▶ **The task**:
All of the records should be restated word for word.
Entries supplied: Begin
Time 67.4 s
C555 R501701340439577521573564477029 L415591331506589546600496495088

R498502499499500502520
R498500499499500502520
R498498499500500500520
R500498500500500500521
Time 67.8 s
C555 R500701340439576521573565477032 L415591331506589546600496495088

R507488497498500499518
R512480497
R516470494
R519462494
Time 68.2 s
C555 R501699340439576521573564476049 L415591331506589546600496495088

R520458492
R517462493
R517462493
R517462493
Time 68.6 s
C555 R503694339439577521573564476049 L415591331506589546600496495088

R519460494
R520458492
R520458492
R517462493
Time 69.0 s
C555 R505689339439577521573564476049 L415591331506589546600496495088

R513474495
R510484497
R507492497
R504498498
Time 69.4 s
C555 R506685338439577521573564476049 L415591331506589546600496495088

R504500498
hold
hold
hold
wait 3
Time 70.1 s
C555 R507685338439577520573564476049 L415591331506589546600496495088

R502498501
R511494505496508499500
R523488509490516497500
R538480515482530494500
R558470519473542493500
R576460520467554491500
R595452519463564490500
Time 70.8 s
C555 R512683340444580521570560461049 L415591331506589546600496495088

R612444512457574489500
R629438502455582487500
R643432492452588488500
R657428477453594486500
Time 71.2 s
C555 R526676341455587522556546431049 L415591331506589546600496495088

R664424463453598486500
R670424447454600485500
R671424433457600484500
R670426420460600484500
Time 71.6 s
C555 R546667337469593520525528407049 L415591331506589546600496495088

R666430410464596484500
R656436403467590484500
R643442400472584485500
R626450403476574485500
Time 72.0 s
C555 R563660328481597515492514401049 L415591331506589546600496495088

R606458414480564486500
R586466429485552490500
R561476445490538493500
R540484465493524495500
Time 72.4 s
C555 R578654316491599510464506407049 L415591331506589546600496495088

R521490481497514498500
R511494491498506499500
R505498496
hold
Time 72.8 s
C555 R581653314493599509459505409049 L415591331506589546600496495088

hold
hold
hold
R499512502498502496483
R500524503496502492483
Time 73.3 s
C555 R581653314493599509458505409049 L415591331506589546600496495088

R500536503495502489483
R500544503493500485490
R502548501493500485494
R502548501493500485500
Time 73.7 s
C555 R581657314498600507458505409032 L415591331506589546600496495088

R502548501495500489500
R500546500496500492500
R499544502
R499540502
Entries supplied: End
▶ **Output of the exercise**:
Time 67.4 s
C555 R501701340439577521573564477029 L415591331506589546600496495088

R498502499499500502520
R498500499499500502520
R498498499500500500520
R500498500500500500521
Time 67.8 s
C555 R500701340439576521573565477032 L415591331506589546600496495088

R507488497498500499518
R512480497
R516470494
R519462494
Time 68.2 s
C555 R501699340439576521573564476049 L415591331506589546600496495088

R520458492
R517462493
R517462493
R517462493
Time 68.6 s
C555 R503694339439577521573564476049 L415591331506589546600496495088

R519460494
R520458492
R520458492
R517462493
Time 69.0 s
C555 R505689339439577521573564476049 L415591331506589546600496495088

R513474495
R510484497
R507492497
R504498498
Time 69.4 s
C555 R506685338439577521573564476049 L415591331506589546600496495088

R504500498
hold
hold
hold
wait 3
Time 70.1 s
C555 R507685338439577520573564476049 L415591331506589546600496495088

R502498501
R511494505496508499500
R523488509490516497500
R538480515482530494500
R558470519473542493500
R576460520467554491500
R595452519463564490500
Time 70.8 s
C555 R512683340444580521570560461049 L415591331506589546600496495088

R612444512457574489500
R629438502455582487500
R643432492452588488500
R657428477453594486500
Time 71.2 s
C555 R526676341455587522556546431049 L415591331506589546600496495088

R664424463453598486500
R670424447454600485500
R671424433457600484500
R670426420460600484500
Time 71.6 s
C555 R546667337469593520525528407049 L415591331506589546600496495088

R666430410464596484500
R656436403467590484500
R643442400472584485500
R626450403476574485500
Time 72.0 s
C555 R563660328481597515492514401049 L415591331506589546600496495088

R606458414480564486500
R586466429485552490500
R561476445490538493500
R540484465493524495500
Time 72.4 s
C555 R578654316491599510464506407049 L415591331506589546600496495088

R521490481497514498500
R511494491498506499500
R505498496
hold
Time 72.8 s
C555 R581653314493599509459505409049 L415591331506589546600496495088

hold
hold
hold
R499512502498502496483
R500524503496502492483
Time 73.3 s
C555 R581653314493599509458505409049 L415591331506589546600496495088

R500536503495502489483
R500544503493500485490
R502548501493500485494
R502548501493500485500
Time 73.7 s
C555 R581657314498600507458505409032 L415591331506589546600496495088

R502548501495500489500
R500546500496500492500
R499544502
R499540502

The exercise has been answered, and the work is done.